Nyeri is expected to plant a total of 250 million trees within the same period. “Each county is to plant 250 million trees in ten years and there is no turning back. This is a presidential decree and it must be followed to the latter. This area (Gathiuru) used to be a Mau Mau operational area but has now been cleared of all vegetation. I want to commend the President for this noble idea (national growing day) since we were headed in the wrong direction where our forests were soon going to be extinct,” she said.

 She turned down a request by area MCA Charity Wangui to allow locals to cultivate in the rehabilitated land while taking care of the trees, warning that doing so would defeat the very purpose of conserving the area.

“I personally cannot allow a request by area MCA Charity Wangui to allow farmers back into this piece of land because this is a natural forest. The ecosystem is not just the trees but includes what is inside including the fauna and flora and we are not supposed to touch anything. The issue of the Shamba system applies in plantations but natural forests must be conserved,” underscored the CS.

 The government intends to plant 500 million tree seedlings during the nationwide tree-planting exercise by the end of today.

Ruto was to lead the national tree planting event at the Kiu Wetlands in Makueni, with similar exercises planned across the 47 counties.

As part of its greening and restoration efforts, the Head of State has pledged that the government would secure and protect public forests, and rehabilitate and restore all degraded water towers and other forest ecosystems across the country.

The Kenya Forest Service is targeting to plant a total of 10.6 million trees under the Jaza Miti Initiative which was launched by President Ruto in November last year.
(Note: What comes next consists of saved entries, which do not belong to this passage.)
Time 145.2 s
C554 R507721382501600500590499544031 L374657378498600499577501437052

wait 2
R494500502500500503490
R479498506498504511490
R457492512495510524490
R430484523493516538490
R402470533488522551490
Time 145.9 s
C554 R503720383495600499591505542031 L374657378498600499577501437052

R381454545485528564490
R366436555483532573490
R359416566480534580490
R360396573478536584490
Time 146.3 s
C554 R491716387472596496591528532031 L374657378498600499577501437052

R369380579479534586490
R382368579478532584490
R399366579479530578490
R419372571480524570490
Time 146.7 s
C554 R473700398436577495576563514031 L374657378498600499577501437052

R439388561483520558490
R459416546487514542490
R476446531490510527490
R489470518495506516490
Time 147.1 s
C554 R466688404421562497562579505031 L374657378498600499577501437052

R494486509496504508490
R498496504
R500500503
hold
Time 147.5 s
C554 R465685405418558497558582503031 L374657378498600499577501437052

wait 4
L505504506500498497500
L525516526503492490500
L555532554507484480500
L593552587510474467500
 Last week, County Ecosystem Conservator Moses Wahome told KNA they were targeting farmers and public institutions to attain the target while taking advantage of the ongoing rainy season.  
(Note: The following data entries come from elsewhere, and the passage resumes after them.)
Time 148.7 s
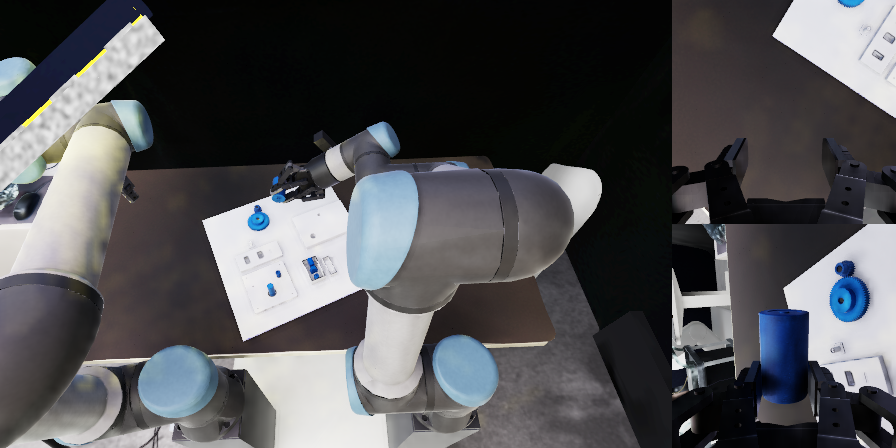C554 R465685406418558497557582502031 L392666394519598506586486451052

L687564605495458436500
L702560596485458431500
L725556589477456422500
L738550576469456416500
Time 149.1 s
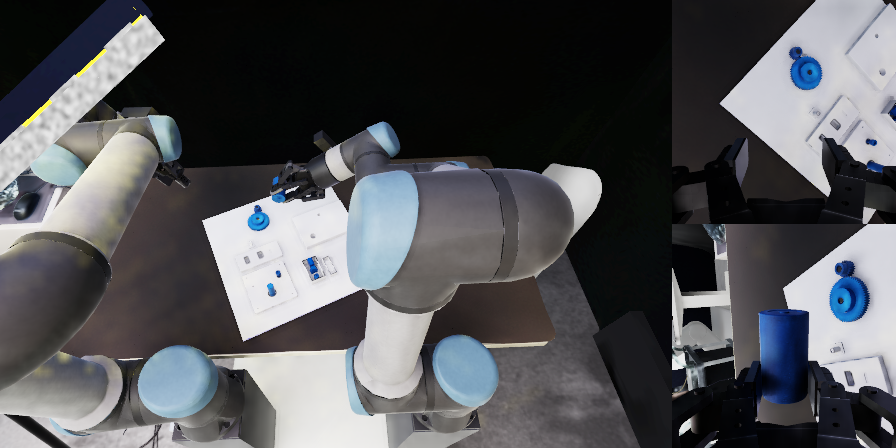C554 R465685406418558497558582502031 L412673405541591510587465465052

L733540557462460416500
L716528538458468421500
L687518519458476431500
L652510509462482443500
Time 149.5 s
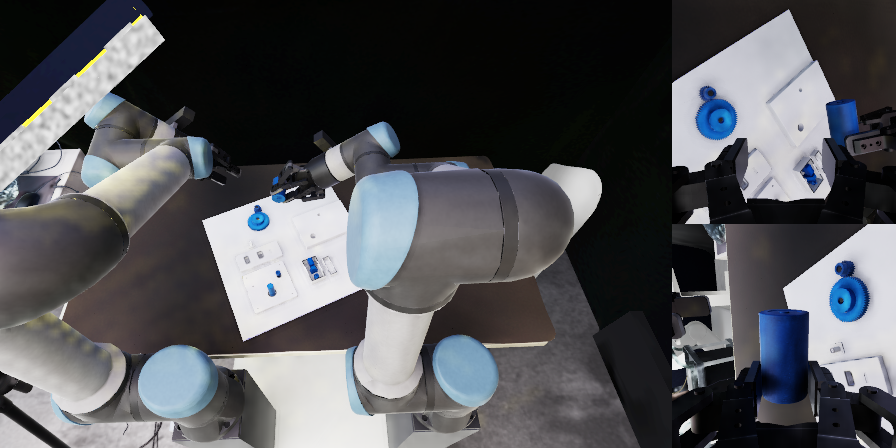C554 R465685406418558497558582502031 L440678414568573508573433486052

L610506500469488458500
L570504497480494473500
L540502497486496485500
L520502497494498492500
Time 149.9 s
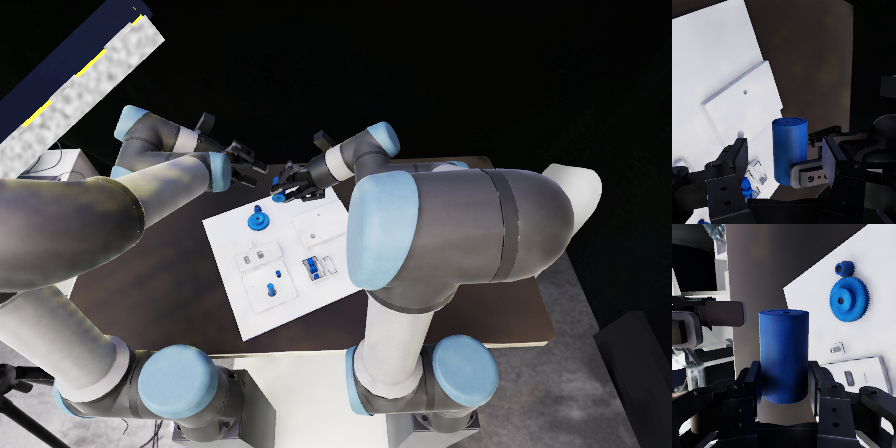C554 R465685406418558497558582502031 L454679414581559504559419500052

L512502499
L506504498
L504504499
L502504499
So far, KFS has managed to distribute at least 5.5 million tree seedlings to farmers, schools, churches and local community-based groups for planting since November last year following Dr Ruto’s drive for the country to plant 15 billion tree seedlings within a decade.

“Our target for Nyeri is 10.6 million trees for the next five years and those are the seedlings that I have been given to raise and it should be in tandem with what we will actually plant. By now, we have planted 5.5 million trees since the start of the Jaza Miti program around November,” said Wahome.
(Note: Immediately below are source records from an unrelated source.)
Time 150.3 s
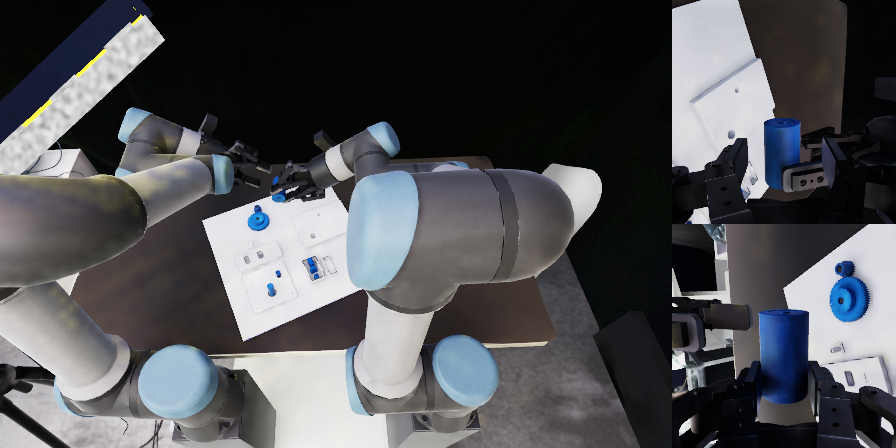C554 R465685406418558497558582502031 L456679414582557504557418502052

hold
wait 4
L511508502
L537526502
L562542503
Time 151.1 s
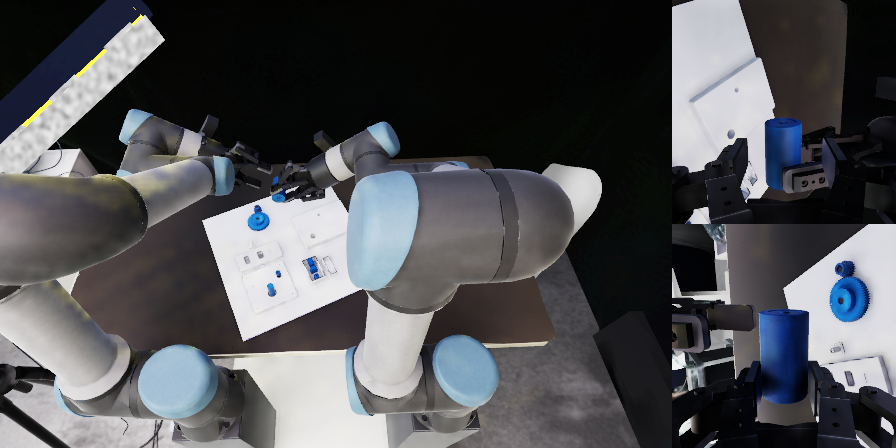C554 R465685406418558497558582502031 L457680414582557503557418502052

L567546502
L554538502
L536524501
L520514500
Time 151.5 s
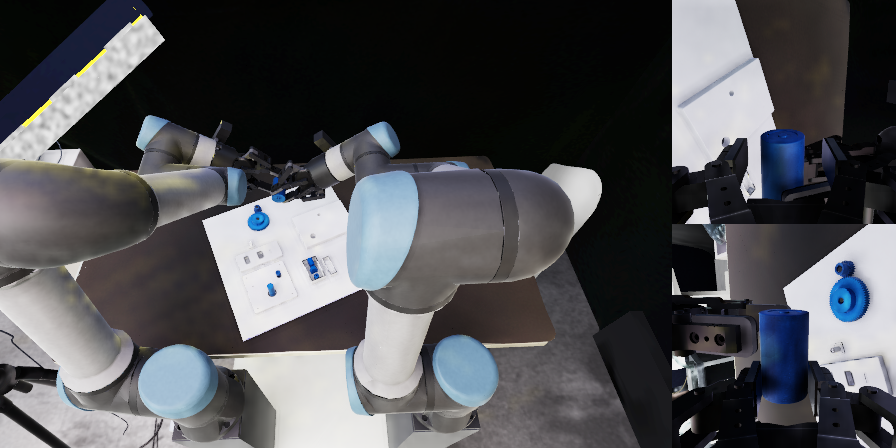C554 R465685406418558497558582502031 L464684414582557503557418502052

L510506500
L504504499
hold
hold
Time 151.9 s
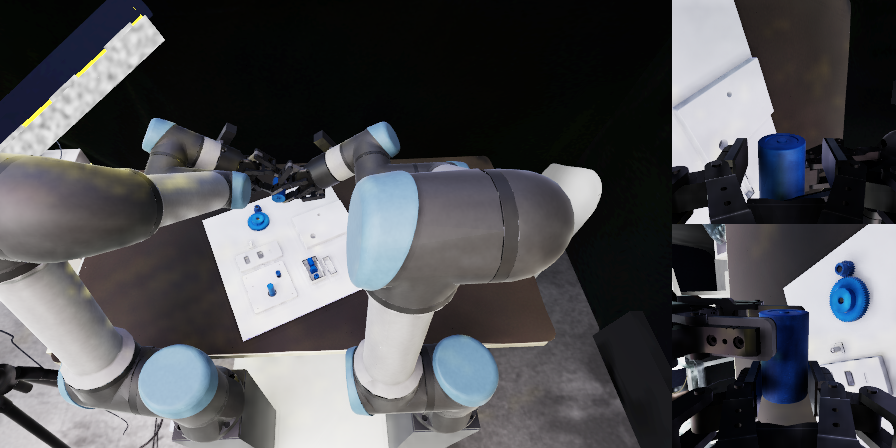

The Jaza Miti initiative is a presidential directive in which Safaricom in collaboration with the Ministry of Environment and Climate Change and Forest alongside other State ministries came up with an ambitious nationwide drive to plant 15 billion trees by 2032.

The proponents have also come up with an App dubbed ‘JazaMiti’ available on Google Play Store and iPhone Operating System (IOS).

The App facilitates and enhances tree planting programmes by allowing users to select suitable tree species for planting based on their location, document trees growth over time in a bid to aid the fight against Climate Change.

According to the National Forest Resources Assessment Report, the country’s forest cover stands at 8.83 per cent.

 Nyeri County has three times the nationally recommended 10 per cent forest cover and a tree cover of 45.17 per cent.

Forest plantations currently cover at least 335,000 acres in all gazetted reserves of Kenya including the Mount Kenya, Aberdare, Mau Forest Complex, Cherangani Hills and Mt. 

Also present during today’s event Nyeri were Mutahi Kahiga, Central Regional Commissioner Fredrick Shisia, County Commissioner Pius Murugu, Kieni legislator Wainaina Njoroge Cieni and a host of heads of departments and staff from national government ministries and state agencies.